Unless you log these errors, you won't know what's wrong, increasing the time to find the root cause of the issue. That's why you should add logging capabilities to your Puppeteer or Playwright scripts.

This may sound obvious, but we’ve helped lots of Browserless users running automations with minimal or non-existing logging.

If you're wondering how to set them up and use them properly, in this article, we'll explore:

How to effectively log and debug in Puppeteer and Playwright
Common mistakes developers make when logging, and how to avoid them
Advanced tools and best practices for managing logs and troubleshooting errors

Why do logging and debugging matter for browser automation tasks?

When you're scraping data from websites or automating browser tasks, many things can go wrong: pages fail to load, redirects happen, or a site's structure changes.

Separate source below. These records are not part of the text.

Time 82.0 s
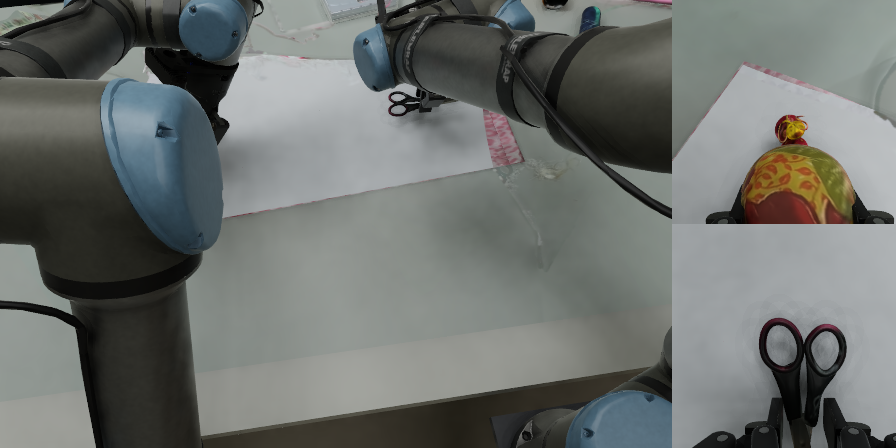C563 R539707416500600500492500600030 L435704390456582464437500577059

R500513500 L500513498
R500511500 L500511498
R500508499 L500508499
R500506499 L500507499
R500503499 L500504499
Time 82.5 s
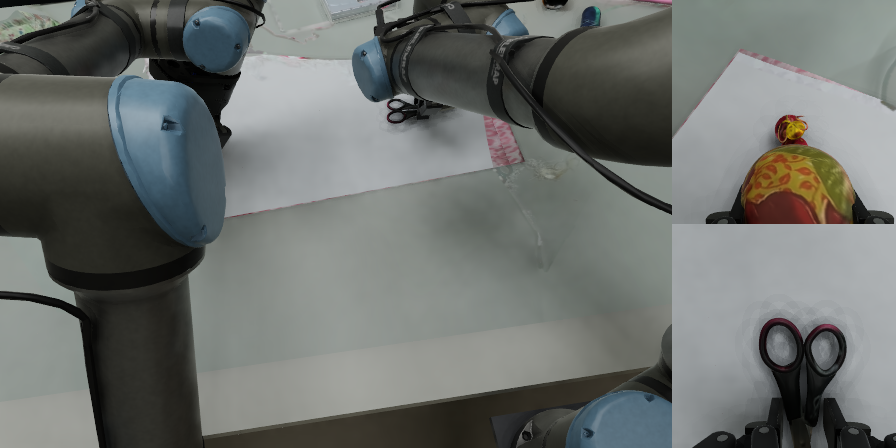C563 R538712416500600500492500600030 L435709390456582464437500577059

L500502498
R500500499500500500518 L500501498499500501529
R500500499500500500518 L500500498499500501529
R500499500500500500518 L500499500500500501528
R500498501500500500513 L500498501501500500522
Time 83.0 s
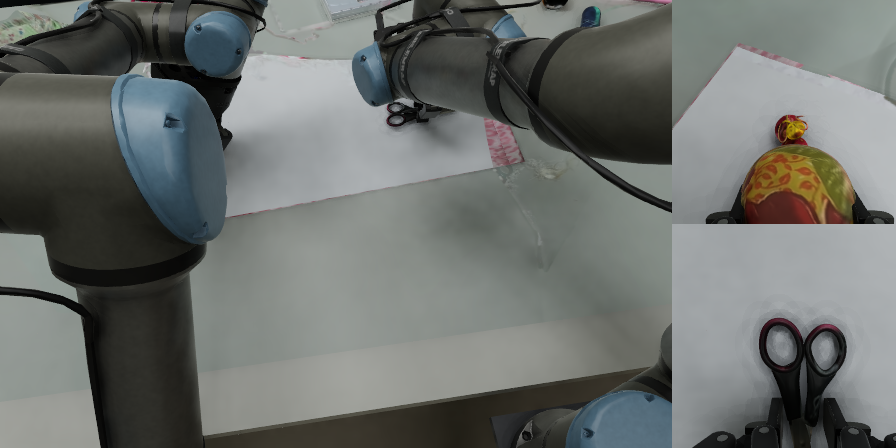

Without logs, identifying what caused these issues becomes significantly more complicated.

It’s tempting to rely on error messages, but they often don’t give enough content to successfully debug a problem.

For example, an error might tell you that a web element was not found, but it won't explain if the page was slow to load or if a redirect caused the problem. That’s where using logging and a debugger comes in.

Think of them as two sides of the same coin:

Logs let you capture the specific details such as error codes and load times
Debugging tools let you view a script running, including network requests and page interactions.

So they’re both critical if you’re automating browser tasks.

Four browser automation issues that logging uncovers

But what issues can you expect during task automation that logging can help you debug? Let’s look at the most common errors:

1. Page redirects and bot blocks

Your automation might get redirected, such as due to website issues or by a bot-detector such as Cloudflare. These mechanisms can prevent your script from reaching where it’s meant to go.

Without logging the final URL, it is hard to discover that the automation failed due to a redirect such as being sent to a CAPTCHA page.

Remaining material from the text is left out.